The most common treatment-related adverse events of any grade in both cohorts included diarrhea (n=36), infusion-related reactions (n=30), decrease in ejection fraction (n=11), nausea (n=9), and anemia (n=6).² Only 2 patients had treatment-related adverse events leading to treatment discontinuation (grade 2 decrease in ejection fraction and grade 3 pneumonitis).² No treatment-related deaths occurred.²

Zanidatamab demonstrated antitumor activity in patients with treatment-refractory HER2-positive BTC while exhibiting a manageable and tolerable safety profile. From these preliminary data, the investigators concluded that zanidatamab may provide clinical benefit and has the potential to become a treatment option in patients with HER2-positive BTC.² Dr Pant and his team are still assessing PFS and OS in these patients. In addition, other studies are underway to further evaluate the therapeutic potential of zanidatamab as monotherapy and in combination with first-line chemotherapy for patients with HER2-positive BTC.

References

1. Valle JW, Kelley RK, Nervi B, Oh D-Y, Zhu AX. Biliary tract cancer.

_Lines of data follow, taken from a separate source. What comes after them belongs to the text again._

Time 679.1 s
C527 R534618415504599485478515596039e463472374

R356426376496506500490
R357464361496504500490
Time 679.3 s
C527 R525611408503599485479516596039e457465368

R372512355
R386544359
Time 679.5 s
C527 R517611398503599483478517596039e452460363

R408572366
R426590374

Lancet. 2021;397:428-444.
2. Pant S, Fan J, Oh D-Y, et al. Results from the pivotal phase (Ph) 2b HERIZON-BTC-01 study: zanidatamab in previously-treated HER2‑amplified biliary tract cancer (BTC). J Clin Oncol. 2023;41(suppl 16):4008.

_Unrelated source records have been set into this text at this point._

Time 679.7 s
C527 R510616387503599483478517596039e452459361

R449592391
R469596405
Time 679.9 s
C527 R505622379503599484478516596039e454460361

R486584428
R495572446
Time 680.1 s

3. Connell CM, Doherty GJ. Activating HER2 mutations as emerging targets in multiple solid cancers. ESMO Open. 2017;2:e000279.
4. Meric-Bernstam F, Beeram M, Hamilton E, et al. Zanidatamab, a novel bispecific antibody, for the treatment of locally advanced or metastatic HER2-expressing or HER2-amplified cancers: a phase 1, dose-escalation and expansion study. Lancet Oncol. 2022;23:1558-1570.
5. Harding JJ, Fan J, Oh D-Y, et al; for the HERIZON-BTC-01 Study Group. Zanidatamab for HER2-amplified, unresectable, locally advanced or metastatic biliary tract cancer (HERIZON-BTC-01): a multicentre, single-arm, phase 2b study. Lancet Oncol. June 2, 2023. Epub ahead of print. doi:10.1016/S1470-2045(23)00242-5.